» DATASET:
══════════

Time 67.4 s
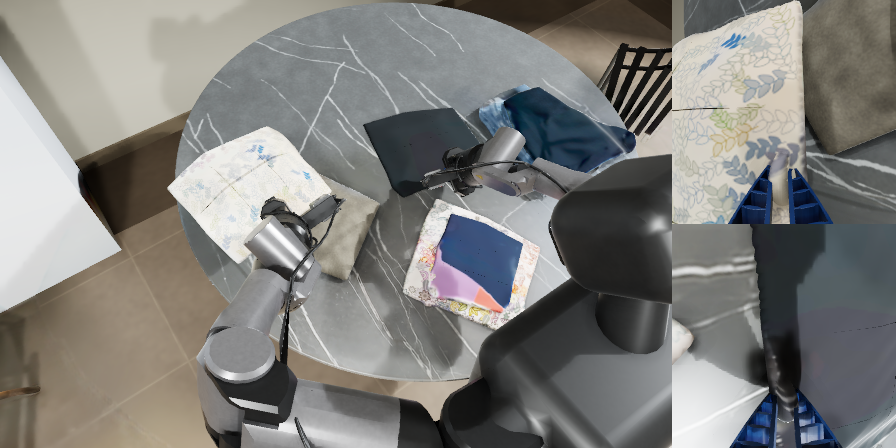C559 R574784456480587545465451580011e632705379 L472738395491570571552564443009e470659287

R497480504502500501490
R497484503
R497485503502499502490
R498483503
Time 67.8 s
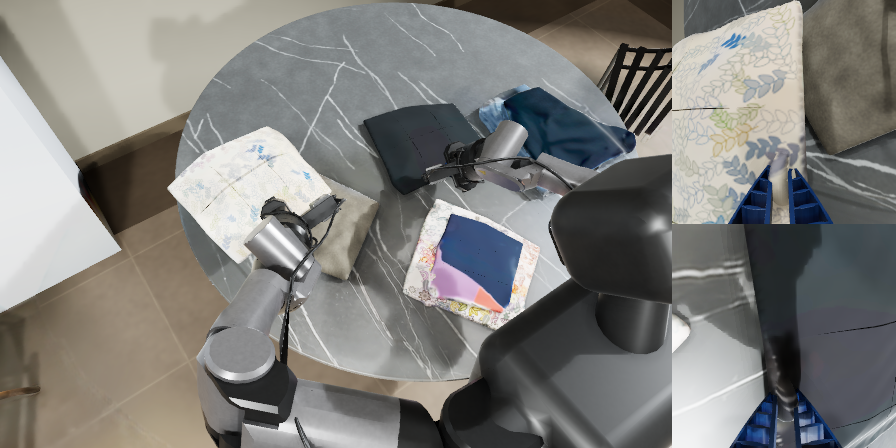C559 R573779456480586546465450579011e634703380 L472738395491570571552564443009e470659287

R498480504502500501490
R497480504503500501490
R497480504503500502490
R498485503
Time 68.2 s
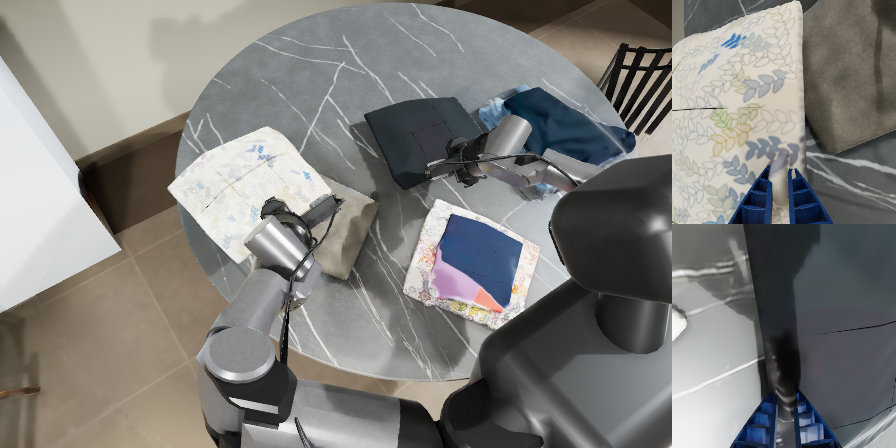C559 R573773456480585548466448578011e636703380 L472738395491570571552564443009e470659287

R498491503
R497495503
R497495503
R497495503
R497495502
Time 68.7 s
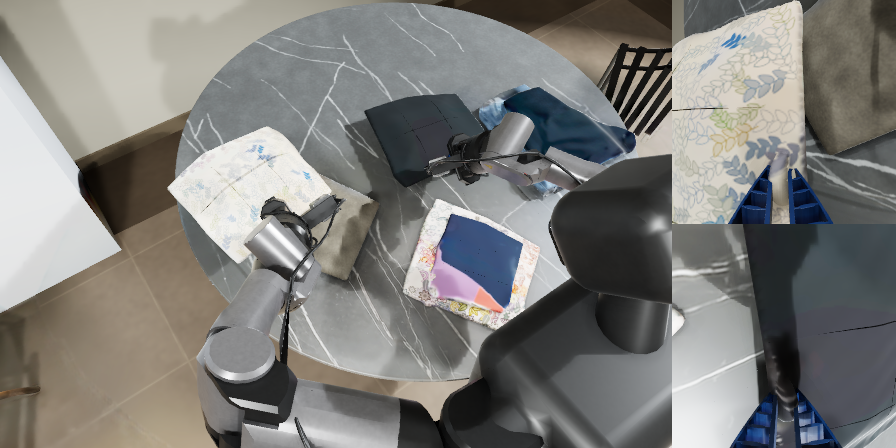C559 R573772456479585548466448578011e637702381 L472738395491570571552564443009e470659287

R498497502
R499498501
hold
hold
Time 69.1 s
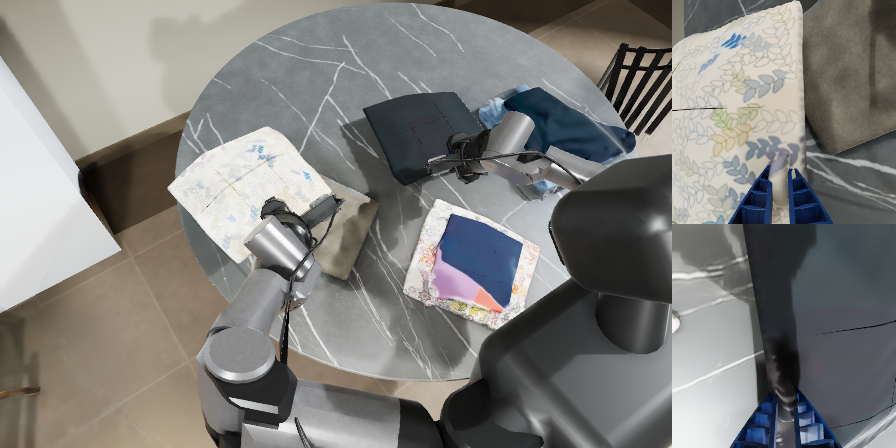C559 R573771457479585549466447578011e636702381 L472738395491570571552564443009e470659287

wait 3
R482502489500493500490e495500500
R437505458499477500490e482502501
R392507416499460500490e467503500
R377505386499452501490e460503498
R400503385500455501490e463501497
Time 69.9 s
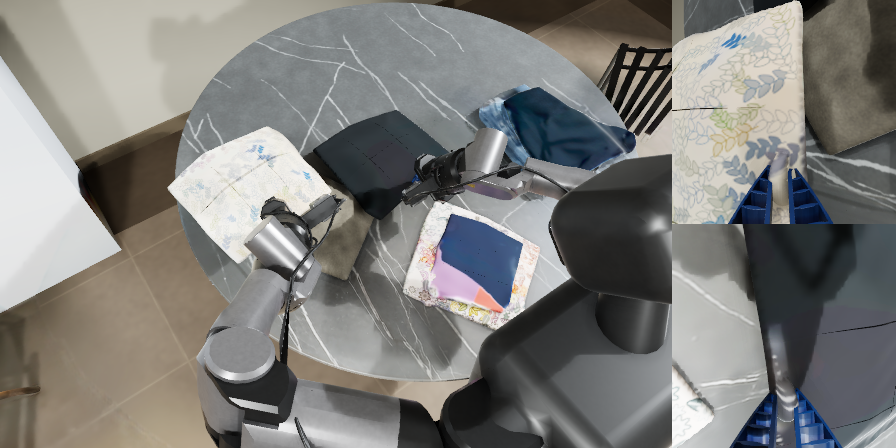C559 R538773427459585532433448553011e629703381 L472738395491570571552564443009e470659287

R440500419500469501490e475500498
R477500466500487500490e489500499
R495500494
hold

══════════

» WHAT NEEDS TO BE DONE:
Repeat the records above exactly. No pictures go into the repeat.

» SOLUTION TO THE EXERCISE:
Time 67.4 s
C559 R574784456480587545465451580011e632705379 L472738395491570571552564443009e470659287

R497480504502500501490
R497484503
R497485503502499502490
R498483503
Time 67.8 s
C559 R573779456480586546465450579011e634703380 L472738395491570571552564443009e470659287

R498480504502500501490
R497480504503500501490
R497480504503500502490
R498485503
Time 68.2 s
C559 R573773456480585548466448578011e636703380 L472738395491570571552564443009e470659287

R498491503
R497495503
R497495503
R497495503
R497495502
Time 68.7 s
C559 R573772456479585548466448578011e637702381 L472738395491570571552564443009e470659287

R498497502
R499498501
hold
hold
Time 69.1 s
C559 R573771457479585549466447578011e636702381 L472738395491570571552564443009e470659287

wait 3
R482502489500493500490e495500500
R437505458499477500490e482502501
R392507416499460500490e467503500
R377505386499452501490e460503498
R400503385500455501490e463501497
Time 69.9 s
C559 R538773427459585532433448553011e629703381 L472738395491570571552564443009e470659287

R440500419500469501490e475500498
R477500466500487500490e489500499
R495500494
hold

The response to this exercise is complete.